It was still dark.
The sun wasn’t out yet, though it was already past six in the morning. And it was cold; a chilly cold that turns your breath foggy and makes your eyes water sharply.
I got off the train gingerly, a tad anxious. I had to take a connecting train four hours later. Though I didn’t have much luggage, the prospect of lugging it to some other platform wasn’t making me happy. Taking a bag up a flight of railway station overhead bridge stairs is not a casual feat for me anymore. My right knee makes sure of that. Hence the anxiety.
Like a homing pigeon I made my way to the nearest tea stall. Balancing a scalding cuppa in one hand, my laptop bag slung on my shoulder and pulling my suitcase behind me, I made my way to the nearest stone bench. A woman was sitting there, a large, grimy cloth bag clutched nervously to her side. I gave her a fleeting smile and sat down gingerly on the granite slab. Brrrr…. it was like sitting on a slab of ice, without the wetness. How cheerful! I muttered balefully.
From the corner of my eye, I could see the woman looking at me fixedly. She nudged me hesitantly.
“Where did you get the tea?” she asked.
(My conversation with this woman was in Hindi… mixed with a very generous smattering of Marathi. My understanding of Marathi is not enough to fill a teaspoon, incidentally. But I had little difficulty in understanding her. You see, I read eyes.)
Silently, I pointed to the kiosk where I got the tea from.
“How much is it?”
“Seven rupees”, said I.
“He won’t give for five, will he?” she asked in a voice crumpled with regret in advance. The question was rhetorical.
Sympathetically, I shook my head. I thought of buying her a cup of tea but stopped myself. Not one to rush into things, I.
My tea finished, I tried to study the woman through the corner of my eye. She looked like a woman in her 50s. She was short and petite but hardy. Most of her front teeth were missing. She was wearing a denim jacket over a worn saree. In her feet were slippers whose sole was all but worn but was otherwise intact. It had been carefully mended more than once.
“Where are you going?” she started again.
“Is that your gaon (home town)?”
“No, I am going there for work. My home town is Jabalpur”, I told her smiling.
“Where is Jabalpur?” she wanted to know.
“It is in M.P.” I told her.
She digested that for a moment. I could almost see her mental wheels clicking.
“So what work do you do in Hyderabad” she asked.
A bit stumped, I wondered what I would tell this rustic woman. I was sure Corporate Trainer won’t make any sense to her at all.
“I teach”, I said lamely.
“Oh, you teach?!”
“In a school?”
“No, not in school”, said I, a bit hot under the collar. And I left it at that. She left it too, thankfully.

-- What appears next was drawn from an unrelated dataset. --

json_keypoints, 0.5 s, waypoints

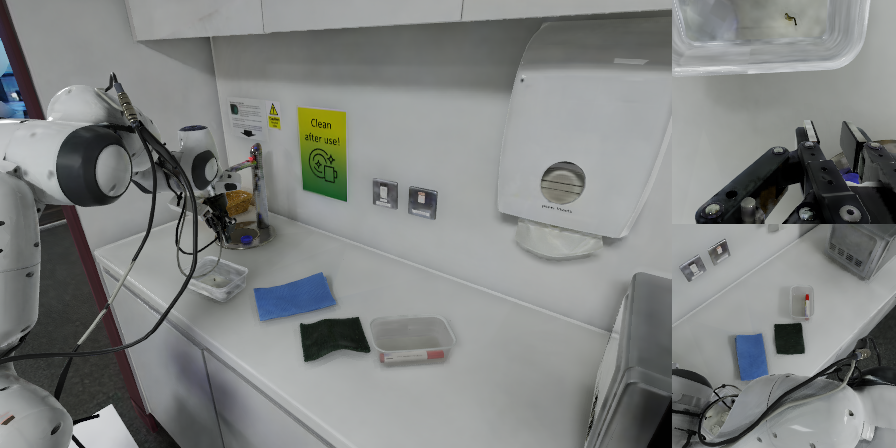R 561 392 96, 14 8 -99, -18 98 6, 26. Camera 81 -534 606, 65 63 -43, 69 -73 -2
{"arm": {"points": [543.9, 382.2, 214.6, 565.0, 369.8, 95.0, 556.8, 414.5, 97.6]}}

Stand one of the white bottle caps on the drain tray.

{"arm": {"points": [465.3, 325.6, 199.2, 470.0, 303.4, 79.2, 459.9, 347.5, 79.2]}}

“Do you think I would find work in Hyderabad?” she asked. “I can cook and look after a home”, she added quickly, eagerly.
“I’m sure you would”, I assured her.
“How much salary would I get” she wanted to know. She had a talent for stumping me, did this woman.

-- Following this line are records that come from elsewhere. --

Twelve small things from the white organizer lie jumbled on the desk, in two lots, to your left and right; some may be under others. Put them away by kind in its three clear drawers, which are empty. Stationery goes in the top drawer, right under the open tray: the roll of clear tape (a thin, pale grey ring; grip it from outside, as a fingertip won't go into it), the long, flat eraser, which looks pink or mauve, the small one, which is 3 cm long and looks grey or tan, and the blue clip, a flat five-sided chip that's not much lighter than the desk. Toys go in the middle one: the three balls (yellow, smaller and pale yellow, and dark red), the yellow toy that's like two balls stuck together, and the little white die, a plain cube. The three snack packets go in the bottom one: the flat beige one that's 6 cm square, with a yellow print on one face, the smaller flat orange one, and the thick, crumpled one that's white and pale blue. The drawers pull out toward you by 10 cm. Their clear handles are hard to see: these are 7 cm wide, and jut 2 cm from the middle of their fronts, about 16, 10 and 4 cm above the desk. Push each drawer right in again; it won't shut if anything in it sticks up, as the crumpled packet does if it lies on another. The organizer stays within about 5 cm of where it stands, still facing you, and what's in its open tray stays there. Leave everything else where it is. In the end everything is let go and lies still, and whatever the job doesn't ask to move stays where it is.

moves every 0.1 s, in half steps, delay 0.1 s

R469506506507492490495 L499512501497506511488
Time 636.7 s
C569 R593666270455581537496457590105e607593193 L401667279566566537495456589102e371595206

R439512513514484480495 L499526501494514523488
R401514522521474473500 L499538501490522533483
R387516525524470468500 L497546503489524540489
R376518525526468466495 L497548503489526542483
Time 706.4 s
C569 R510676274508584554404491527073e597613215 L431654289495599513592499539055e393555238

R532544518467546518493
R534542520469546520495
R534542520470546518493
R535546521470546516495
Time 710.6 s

“Well, Hyderabad isn’t my town so I have no idea. I can tell you about Jabalpur though.”
“Umm… so I’ll work in Jabalpur! Doesn’t matter to me where I work as long as I work. Shall I come with you?” She stirred as if she’d get up immediately and start walking to Jabalpur, me slung over her shoulder… sort of.
Hey, wait a cotton pickin’ minute, dammit! I muttered furiously under my breath. I was decidedly warm under the collar. Deceptively and outwardly calm, I looked at her placidly and said, “But I am going to Hyderabad at present. How can you come with me?”
I was excusably smug. There, I said to her silently, deal with that one.
Nothing, nothing on earth could have prepared me for what came next.
The strange, petite, hardy woman folded her hands and said, “Meri madad kar do. Mujhe kaam dila do. (Help me. Find me work.)”
Our bodies have five senses: touch, smell, taste, sight, hearing. But not to be overlooked are the senses of our souls: intuition, peace, foresight, trust, empathy. The differences between people lie in their use of these senses; most people don’t know anything about the inner senses while a few people rely on them just as they rely on their physical senses, and in fact probably even more.
~C. JoyBell C.
With that she spread both her hands out, palm upwards, a corner of her saree entwined in her fingers. That’s when I looked into her eyes- the windows of the soul. I met fierce pride there and a spirit which has never known how to buckle, let alone break. Determination and courage are words I too have used many times but I saw them living in those faded eyes. Overwhelmed, I moved in and hugged the woman close to me.
The dam broke; she burst into tears.
Note: This is a true story.
I tell you this story with a deep sense of gratitude and humility. Meeting this woman was an amazing experience. Thank you for showing me how easy it is to connect with people, Shiva! Thank you for showing me that there are more good than bad in this world. And that they may be found anywhere, if only I would keep my heart open, while being reasonably prudent. Thank you for proving to me once more that I may trust my intuition; that as long as I listen to my inner voice, I will be safe and countless doors of blessedness are just waiting to open for me.